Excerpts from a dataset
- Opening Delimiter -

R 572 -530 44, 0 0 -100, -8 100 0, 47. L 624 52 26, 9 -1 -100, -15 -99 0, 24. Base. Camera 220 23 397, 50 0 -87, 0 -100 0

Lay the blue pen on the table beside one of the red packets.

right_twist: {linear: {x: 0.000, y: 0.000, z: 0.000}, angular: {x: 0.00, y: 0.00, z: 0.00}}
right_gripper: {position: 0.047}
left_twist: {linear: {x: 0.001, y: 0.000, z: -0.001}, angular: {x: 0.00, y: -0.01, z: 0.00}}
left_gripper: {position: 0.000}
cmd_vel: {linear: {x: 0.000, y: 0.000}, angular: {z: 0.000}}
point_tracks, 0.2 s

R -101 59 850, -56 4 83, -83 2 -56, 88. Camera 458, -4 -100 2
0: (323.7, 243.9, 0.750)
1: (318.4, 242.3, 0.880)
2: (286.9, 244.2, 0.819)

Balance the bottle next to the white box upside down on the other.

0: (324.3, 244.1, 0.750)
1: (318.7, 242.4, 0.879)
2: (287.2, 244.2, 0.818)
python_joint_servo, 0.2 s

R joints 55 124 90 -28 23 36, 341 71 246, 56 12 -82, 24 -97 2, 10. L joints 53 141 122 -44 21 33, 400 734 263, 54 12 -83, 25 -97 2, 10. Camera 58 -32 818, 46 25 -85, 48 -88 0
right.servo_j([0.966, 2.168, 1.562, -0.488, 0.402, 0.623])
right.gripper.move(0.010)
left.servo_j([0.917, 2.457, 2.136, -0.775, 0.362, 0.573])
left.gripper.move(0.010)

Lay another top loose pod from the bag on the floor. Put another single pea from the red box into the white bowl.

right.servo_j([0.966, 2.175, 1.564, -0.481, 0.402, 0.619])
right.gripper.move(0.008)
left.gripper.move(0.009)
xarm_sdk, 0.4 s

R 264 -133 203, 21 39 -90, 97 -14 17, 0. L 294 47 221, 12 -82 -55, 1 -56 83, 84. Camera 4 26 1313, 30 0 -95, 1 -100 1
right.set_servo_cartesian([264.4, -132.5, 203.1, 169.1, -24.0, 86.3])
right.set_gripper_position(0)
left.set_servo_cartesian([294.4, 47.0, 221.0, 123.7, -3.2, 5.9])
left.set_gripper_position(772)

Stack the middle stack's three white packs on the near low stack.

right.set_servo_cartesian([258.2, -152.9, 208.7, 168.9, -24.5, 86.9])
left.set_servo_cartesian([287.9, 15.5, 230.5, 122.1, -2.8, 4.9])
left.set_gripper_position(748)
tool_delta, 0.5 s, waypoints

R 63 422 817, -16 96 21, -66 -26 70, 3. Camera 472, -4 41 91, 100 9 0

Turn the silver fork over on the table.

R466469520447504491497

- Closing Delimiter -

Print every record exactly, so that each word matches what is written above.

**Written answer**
R 572 -530 44, 0 0 -100, -8 100 0, 47. L 624 52 26, 9 -1 -100, -15 -99 0, 24. Base. Camera 220 23 397, 50 0 -87, 0 -100 0

Lay the blue pen on the table beside one of the red packets.

right_twist: {linear: {x: 0.000, y: 0.000, z: 0.000}, angular: {x: 0.00, y: 0.00, z: 0.00}}
right_gripper: {position: 0.047}
left_twist: {linear: {x: 0.001, y: 0.000, z: -0.001}, angular: {x: 0.00, y: -0.01, z: 0.00}}
left_gripper: {position: 0.000}
cmd_vel: {linear: {x: 0.000, y: 0.000}, angular: {z: 0.000}}
point_tracks, 0.2 s

R -101 59 850, -56 4 83, -83 2 -56, 88. Camera 458, -4 -100 2
0: (323.7, 243.9, 0.750)
1: (318.4, 242.3, 0.880)
2: (286.9, 244.2, 0.819)

Balance the bottle next to the white box upside down on the other.

0: (324.3, 244.1, 0.750)
1: (318.7, 242.4, 0.879)
2: (287.2, 244.2, 0.818)
python_joint_servo, 0.2 s

R joints 55 124 90 -28 23 36, 341 71 246, 56 12 -82, 24 -97 2, 10. L joints 53 141 122 -44 21 33, 400 734 263, 54 12 -83, 25 -97 2, 10. Camera 58 -32 818, 46 25 -85, 48 -88 0
right.servo_j([0.966, 2.168, 1.562, -0.488, 0.402, 0.623])
right.gripper.move(0.010)
left.servo_j([0.917, 2.457, 2.136, -0.775, 0.362, 0.573])
left.gripper.move(0.010)

Lay another top loose pod from the bag on the floor. Put another single pea from the red box into the white bowl.

right.servo_j([0.966, 2.175, 1.564, -0.481, 0.402, 0.619])
right.gripper.move(0.008)
left.gripper.move(0.009)
xarm_sdk, 0.4 s

R 264 -133 203, 21 39 -90, 97 -14 17, 0. L 294 47 221, 12 -82 -55, 1 -56 83, 84. Camera 4 26 1313, 30 0 -95, 1 -100 1
right.set_servo_cartesian([264.4, -132.5, 203.1, 169.1, -24.0, 86.3])
right.set_gripper_position(0)
left.set_servo_cartesian([294.4, 47.0, 221.0, 123.7, -3.2, 5.9])
left.set_gripper_position(772)

Stack the middle stack's three white packs on the near low stack.

right.set_servo_cartesian([258.2, -152.9, 208.7, 168.9, -24.5, 86.9])
left.set_servo_cartesian([287.9, 15.5, 230.5, 122.1, -2.8, 4.9])
left.set_gripper_position(748)
tool_delta, 0.5 s, waypoints

R 63 422 817, -16 96 21, -66 -26 70, 3. Camera 472, -4 41 91, 100 9 0

Turn the silver fork over on the table.

R466469520447504491497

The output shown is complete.